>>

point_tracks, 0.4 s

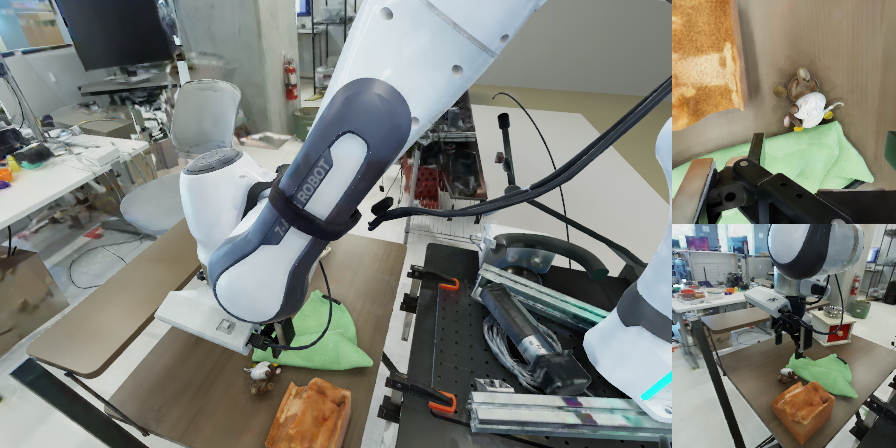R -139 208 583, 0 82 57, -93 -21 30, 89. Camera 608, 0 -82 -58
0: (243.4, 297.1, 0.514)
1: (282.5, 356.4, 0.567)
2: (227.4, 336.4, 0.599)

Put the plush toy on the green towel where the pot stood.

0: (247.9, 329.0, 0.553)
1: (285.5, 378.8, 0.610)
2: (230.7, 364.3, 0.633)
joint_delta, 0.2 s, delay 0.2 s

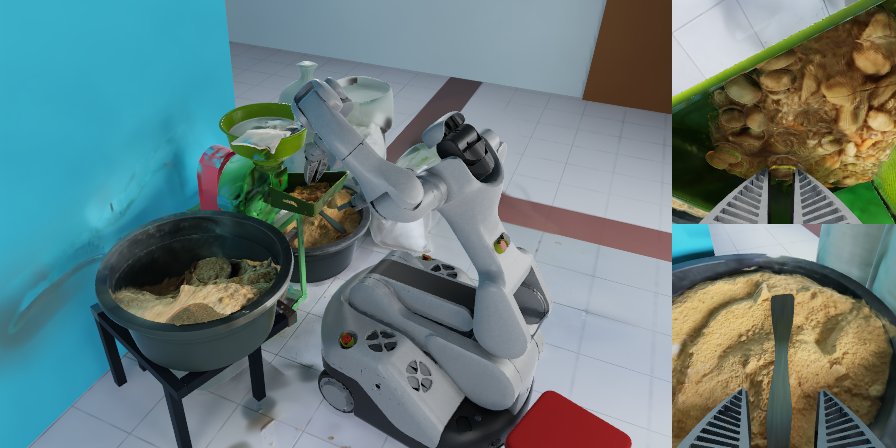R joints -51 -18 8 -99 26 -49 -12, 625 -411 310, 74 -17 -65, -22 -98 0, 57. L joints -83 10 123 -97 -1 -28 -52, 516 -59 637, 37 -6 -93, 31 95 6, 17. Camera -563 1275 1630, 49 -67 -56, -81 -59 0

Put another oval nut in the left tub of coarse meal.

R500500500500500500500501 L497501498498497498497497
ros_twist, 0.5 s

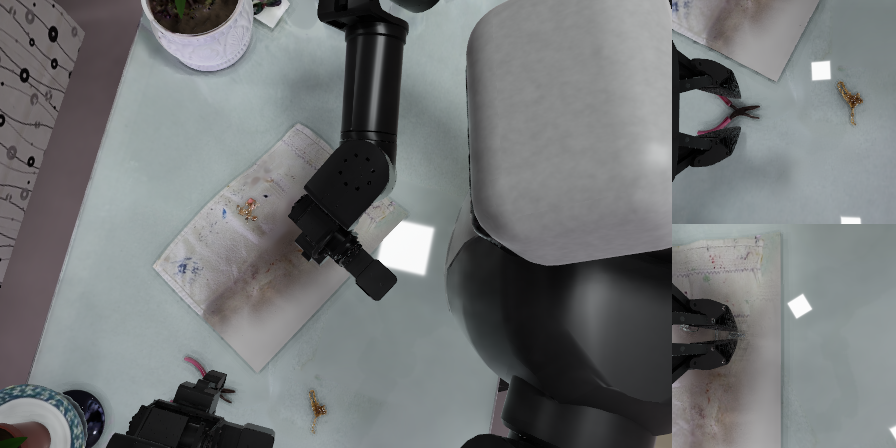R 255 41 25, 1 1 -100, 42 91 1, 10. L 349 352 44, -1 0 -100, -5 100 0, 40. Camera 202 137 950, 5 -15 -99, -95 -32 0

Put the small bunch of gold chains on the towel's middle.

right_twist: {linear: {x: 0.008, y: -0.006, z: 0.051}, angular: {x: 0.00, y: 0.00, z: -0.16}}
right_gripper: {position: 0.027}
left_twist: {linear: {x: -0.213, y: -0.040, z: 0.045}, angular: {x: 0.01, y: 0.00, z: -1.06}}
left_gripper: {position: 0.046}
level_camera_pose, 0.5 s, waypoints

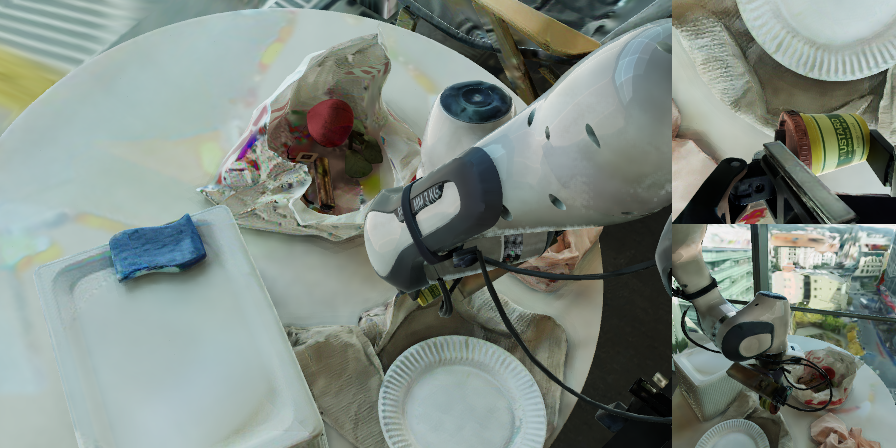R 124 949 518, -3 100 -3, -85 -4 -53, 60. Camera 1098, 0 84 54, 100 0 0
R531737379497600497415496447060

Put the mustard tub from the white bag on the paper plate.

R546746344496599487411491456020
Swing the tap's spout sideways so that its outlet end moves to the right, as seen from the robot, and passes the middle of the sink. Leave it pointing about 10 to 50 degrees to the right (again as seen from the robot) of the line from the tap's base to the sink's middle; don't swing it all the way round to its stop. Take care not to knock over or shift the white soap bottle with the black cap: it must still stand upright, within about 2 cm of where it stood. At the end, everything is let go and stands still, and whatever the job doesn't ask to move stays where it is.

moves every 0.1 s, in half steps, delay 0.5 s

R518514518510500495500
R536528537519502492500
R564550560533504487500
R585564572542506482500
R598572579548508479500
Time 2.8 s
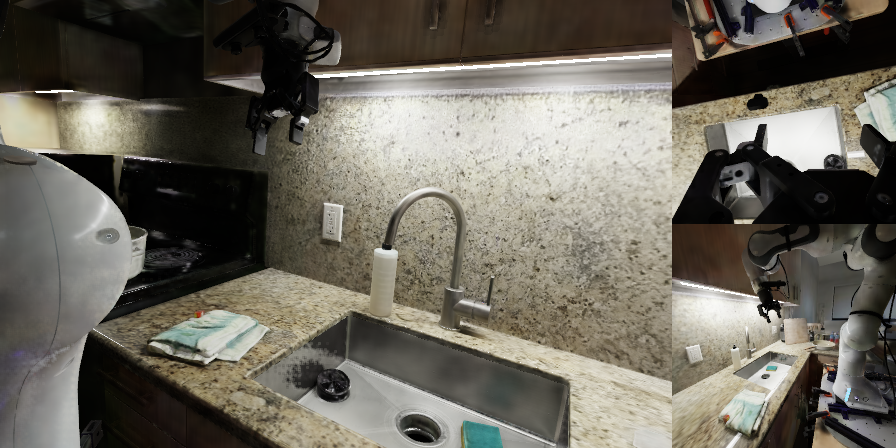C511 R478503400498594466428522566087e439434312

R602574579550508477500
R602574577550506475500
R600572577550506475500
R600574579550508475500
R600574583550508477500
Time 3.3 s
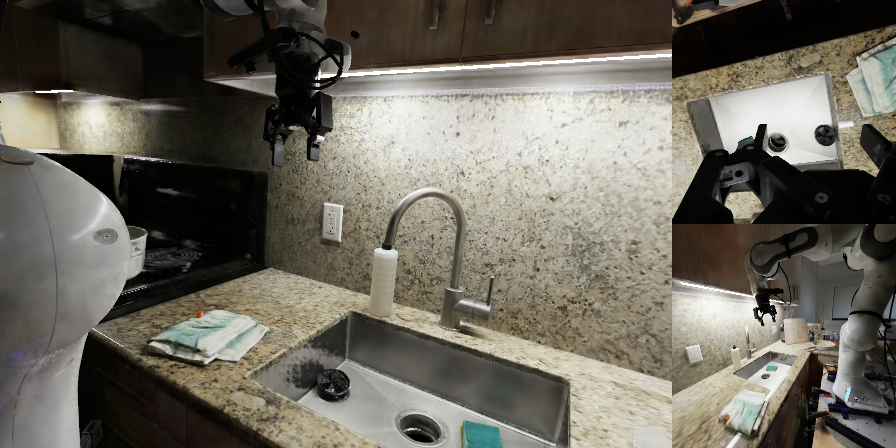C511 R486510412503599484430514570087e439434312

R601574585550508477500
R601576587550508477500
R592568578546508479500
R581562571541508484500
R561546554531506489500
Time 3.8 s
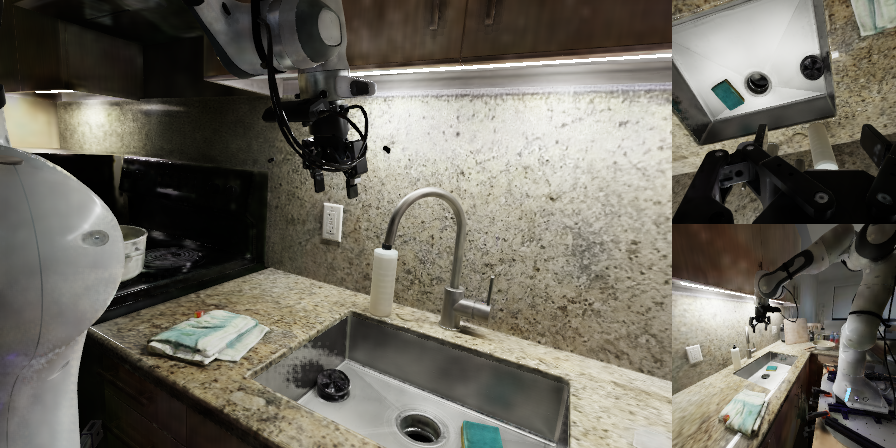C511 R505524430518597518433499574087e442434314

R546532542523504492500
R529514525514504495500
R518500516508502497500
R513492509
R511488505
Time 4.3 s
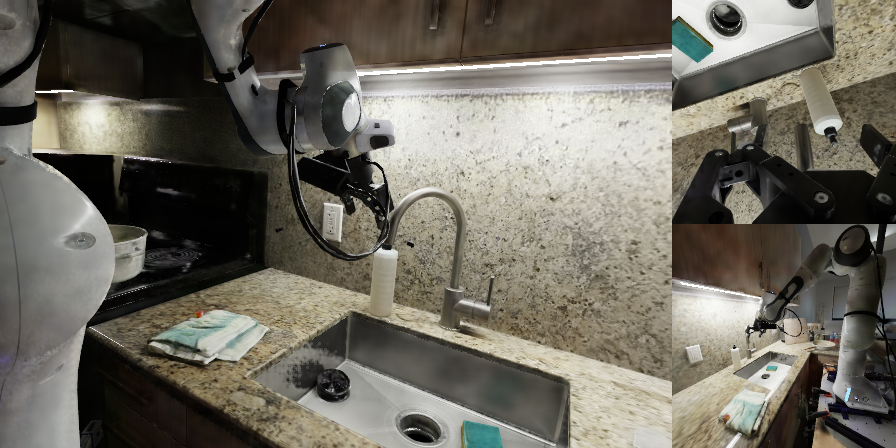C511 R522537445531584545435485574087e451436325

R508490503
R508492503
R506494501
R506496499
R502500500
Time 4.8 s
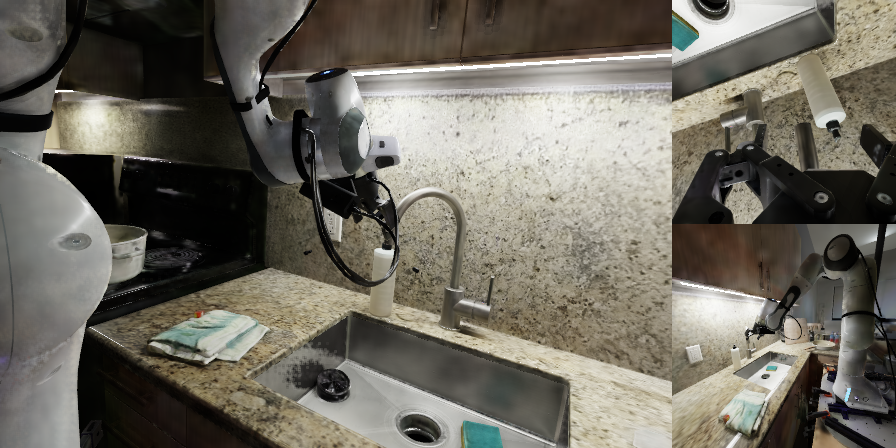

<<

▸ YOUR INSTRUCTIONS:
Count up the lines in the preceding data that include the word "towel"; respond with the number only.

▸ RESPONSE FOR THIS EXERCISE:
2